III.    Pemeriksaan atas SPT Tahunan PPh Wajib Pajak Badan dan Orang Pribadi yang menyatakan Lebih 
    Bayar atau Rugi
    1.  Setiap bulan Kantor Pelayanan Pajak membuat Daftar Nominatif SPT Tahunan PPh yang 
        menyatakan Lebih Bayar atau Rugi paling lambat tanggal 15 bulan berikutnya dan 
        mengirimkannya kepada Kepala Kantor Wilayah DJP atasannya tanpa tembusan ke Direktorat 
        P4. Dalam hal masih terdapat SPT Tahunan PPh yang menyatakan Rugi (yang 
        dikompensasikan) Tahun Pajak 1996 yang belum diperiksa, Daftar Nominatifnya agar 
        didahulukan dan dibuat tersendiri.
    2.  Tim Alokasi Kanwil melakukan uji silang antara Wajib Pajak yang terdapat dalam daftar 
        nominatif tersebut dengan kelompok Wajib Pajak Besar dan Menengah yang sudah ditentukan 
        dalam Rencana Pemeriksaan Nasional.
    3.  Apabila Wajib Pajak yang termasuk dalam kelompok Wajib Pajak Besar dan Menengah 
        ternyata termasuk dalam Daftar Nominatif maka pelaksanaan pengawasan administrasi 
        pemeriksaannya termasuk ke dalam kriteria pemeriksaan Lebih Bayar atau Rugi.
    4.  Terhadap Wajib Pajak Besar dan Menengah yang termasuk dalam Daftar Nominatif, 
        pemeriksaannya harus mencakup seluruh jenis pajak dan dilakukan melalui Pemeriksaan 
        Lengkap. Sedangkan terhadap Wajib Pajak lainnya yang juga termasuk dalam Daftar 
        Nominatif tersebut, UPPP-nya ditentukan oleh kepala Kantor Wilayah DJP.
    5.  Daftar Alokasi pemeriksaan atas SPT Tahunan PPh yang menyatakan Lebih Bayar atau Rugi 
        dikirimkan oleh Kepala Kantor Wilayah DJP ke masing-masing UPPP yang telah ditunjuk 
        dengan tembusan kepada Direktur P4 untuk diterbitkan LP2-nya.

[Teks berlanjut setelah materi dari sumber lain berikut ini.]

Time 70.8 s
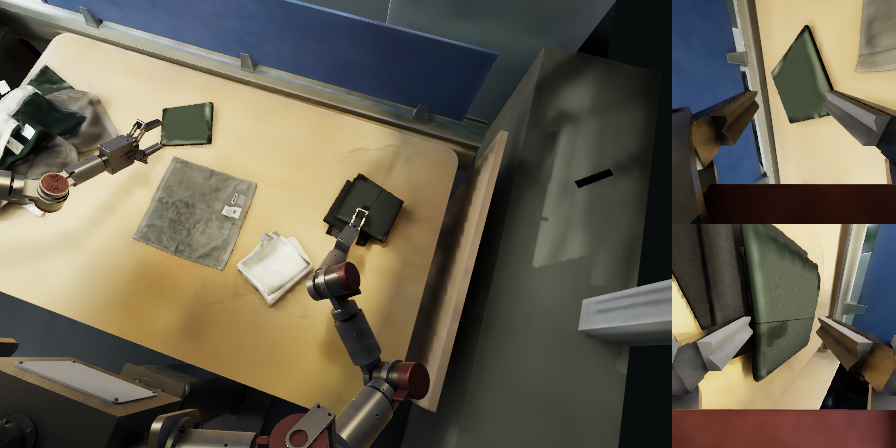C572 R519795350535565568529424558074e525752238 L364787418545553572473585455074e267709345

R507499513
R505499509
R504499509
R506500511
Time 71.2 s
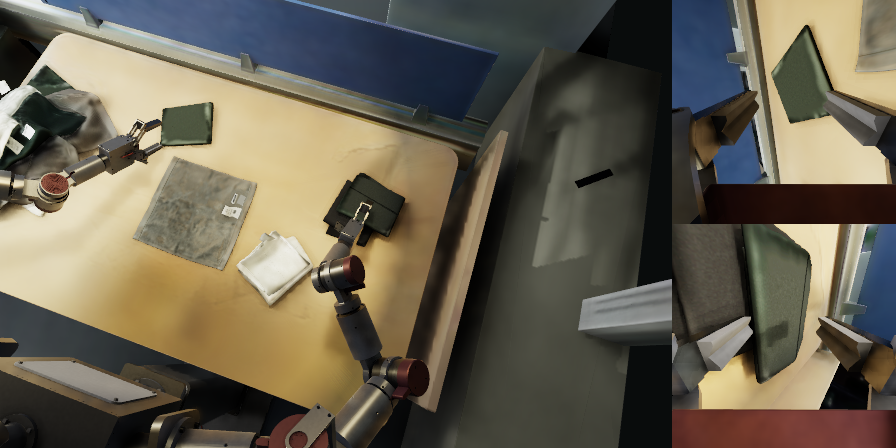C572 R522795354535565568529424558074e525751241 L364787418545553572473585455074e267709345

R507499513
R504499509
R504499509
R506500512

IV. Pemeriksaan atas dokumen non-finansial
    1.  Setiap pemeriksaan yang dilakukan harus juga mencakup pemeriksaan atas dokumen non-
        finansial yang hasilnya diperkirakan dapat digunakan sebagai petunjuk dalam menguji 
        kebenaran SPT Wajib Pajak.
    2.  Pemeriksaan ditujukan untuk memperoleh temuan dasar dari suatu kegiatan usaha yang 
        akan dikembangkan dalam pemeriksaan atas dokumen finansial dan diharapkan dapat 
        menjadi kunci pembuka bagi penentuan strategi pemeriksaan selanjutnya.
    3.  Yang termasuk sebagai dokumen non finansial antara lain adalah:
        i.  akte pendirian perusahaan dan akte perubahannya;
        ii. dokumen perijinan, kontrak dan perjanjian;
        iii.    notulen rapat direksi;
        iv. notulen Rapat Umum Pemegang Saham;
        v.  agenda surat masuk-surat keluar;
        vi. spesifikasi teknis atas kapasitas alat produksi;
        vii.    studi kelayakan;
        viii.   korespondensi baik intern maupun ekstern yang meliputi faksimil, memorandum, 
            teleks, kabelgram maupun korespondensi melalui sarana elektronik ataupun 
            sarana komunikasi lainnya.
    4.  Hasil pemeriksaan atas dokumen non-finansial dituangkan dalam Kertas Kerja Pemeriksaan.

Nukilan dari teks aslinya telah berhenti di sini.